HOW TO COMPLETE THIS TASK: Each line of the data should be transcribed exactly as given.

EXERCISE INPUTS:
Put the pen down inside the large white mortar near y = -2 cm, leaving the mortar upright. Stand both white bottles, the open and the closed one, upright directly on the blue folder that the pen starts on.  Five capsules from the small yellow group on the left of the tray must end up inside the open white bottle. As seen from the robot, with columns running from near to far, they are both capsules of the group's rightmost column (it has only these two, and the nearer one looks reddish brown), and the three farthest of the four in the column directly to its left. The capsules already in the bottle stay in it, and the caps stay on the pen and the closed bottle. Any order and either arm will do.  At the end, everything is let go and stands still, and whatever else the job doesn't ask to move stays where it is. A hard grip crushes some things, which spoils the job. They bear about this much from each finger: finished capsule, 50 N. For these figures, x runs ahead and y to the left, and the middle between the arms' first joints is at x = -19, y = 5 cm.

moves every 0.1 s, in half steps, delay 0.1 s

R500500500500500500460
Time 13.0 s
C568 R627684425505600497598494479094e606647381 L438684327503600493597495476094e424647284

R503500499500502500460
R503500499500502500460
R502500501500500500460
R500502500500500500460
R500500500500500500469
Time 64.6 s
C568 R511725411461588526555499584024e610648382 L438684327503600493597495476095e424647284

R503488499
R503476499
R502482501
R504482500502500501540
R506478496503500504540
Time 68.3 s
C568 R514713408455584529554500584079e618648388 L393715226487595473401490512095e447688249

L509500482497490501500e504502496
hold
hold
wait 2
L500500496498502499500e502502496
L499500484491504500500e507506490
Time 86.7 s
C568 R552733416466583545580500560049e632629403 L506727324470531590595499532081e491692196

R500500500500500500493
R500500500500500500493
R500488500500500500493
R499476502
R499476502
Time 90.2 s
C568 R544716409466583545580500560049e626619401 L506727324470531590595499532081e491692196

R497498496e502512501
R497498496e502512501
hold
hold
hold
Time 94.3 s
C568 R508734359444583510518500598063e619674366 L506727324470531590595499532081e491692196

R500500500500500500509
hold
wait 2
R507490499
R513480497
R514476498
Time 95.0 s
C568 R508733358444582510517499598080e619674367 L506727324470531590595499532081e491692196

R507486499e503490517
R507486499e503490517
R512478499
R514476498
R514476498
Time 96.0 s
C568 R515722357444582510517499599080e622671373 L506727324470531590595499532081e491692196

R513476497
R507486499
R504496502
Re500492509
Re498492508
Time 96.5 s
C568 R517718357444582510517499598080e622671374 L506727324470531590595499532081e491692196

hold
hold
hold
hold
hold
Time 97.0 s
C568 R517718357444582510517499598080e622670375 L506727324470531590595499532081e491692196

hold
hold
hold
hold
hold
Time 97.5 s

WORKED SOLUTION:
Put the pen down inside the large white mortar near y = -2 cm, leaving the mortar upright. Stand both white bottles, the open and the closed one, upright directly on the blue folder that the pen starts on.  Five capsules from the small yellow group on the left of the tray must end up inside the open white bottle. As seen from the robot, with columns running from near to far, they are both capsules of the group's rightmost column (it has only these two, and the nearer one looks reddish brown), and the three farthest of the four in the column directly to its left. The capsules already in the bottle stay in it, and the caps stay on the pen and the closed bottle. Any order and either arm will do.  At the end, everything is let go and stands still, and whatever else the job doesn't ask to move stays where it is. A hard grip crushes some things, which spoils the job. They bear about this much from each finger: finished capsule, 50 N. For these figures, x runs ahead and y to the left, and the middle between the arms' first joints is at x = -19, y = 5 cm.

moves every 0.1 s, in half steps, delay 0.1 s

R500500500500500500460
Time 13.0 s
C568 R627684425505600497598494479094e606647381 L438684327503600493597495476094e424647284

R503500499500502500460
R503500499500502500460
R502500501500500500460
R500502500500500500460
R500500500500500500469
Time 64.6 s
C568 R511725411461588526555499584024e610648382 L438684327503600493597495476095e424647284

R503488499
R503476499
R502482501
R504482500502500501540
R506478496503500504540
Time 68.3 s
C568 R514713408455584529554500584079e618648388 L393715226487595473401490512095e447688249

L509500482497490501500e504502496
hold
hold
wait 2
L500500496498502499500e502502496
L499500484491504500500e507506490
Time 86.7 s
C568 R552733416466583545580500560049e632629403 L506727324470531590595499532081e491692196

R500500500500500500493
R500500500500500500493
R500488500500500500493
R499476502
R499476502
Time 90.2 s
C568 R544716409466583545580500560049e626619401 L506727324470531590595499532081e491692196

R497498496e502512501
R497498496e502512501
hold
hold
hold
Time 94.3 s
C568 R508734359444583510518500598063e619674366 L506727324470531590595499532081e491692196

R500500500500500500509
hold
wait 2
R507490499
R513480497
R514476498
Time 95.0 s
C568 R508733358444582510517499598080e619674367 L506727324470531590595499532081e491692196

R507486499e503490517
R507486499e503490517
R512478499
R514476498
R514476498
Time 96.0 s
C568 R515722357444582510517499599080e622671373 L506727324470531590595499532081e491692196

R513476497
R507486499
R504496502
Re500492509
Re498492508
Time 96.5 s
C568 R517718357444582510517499598080e622671374 L506727324470531590595499532081e491692196

hold
hold
hold
hold
hold
Time 97.0 s
C568 R517718357444582510517499598080e622670375 L506727324470531590595499532081e491692196

hold
hold
hold
hold
hold
Time 97.5 s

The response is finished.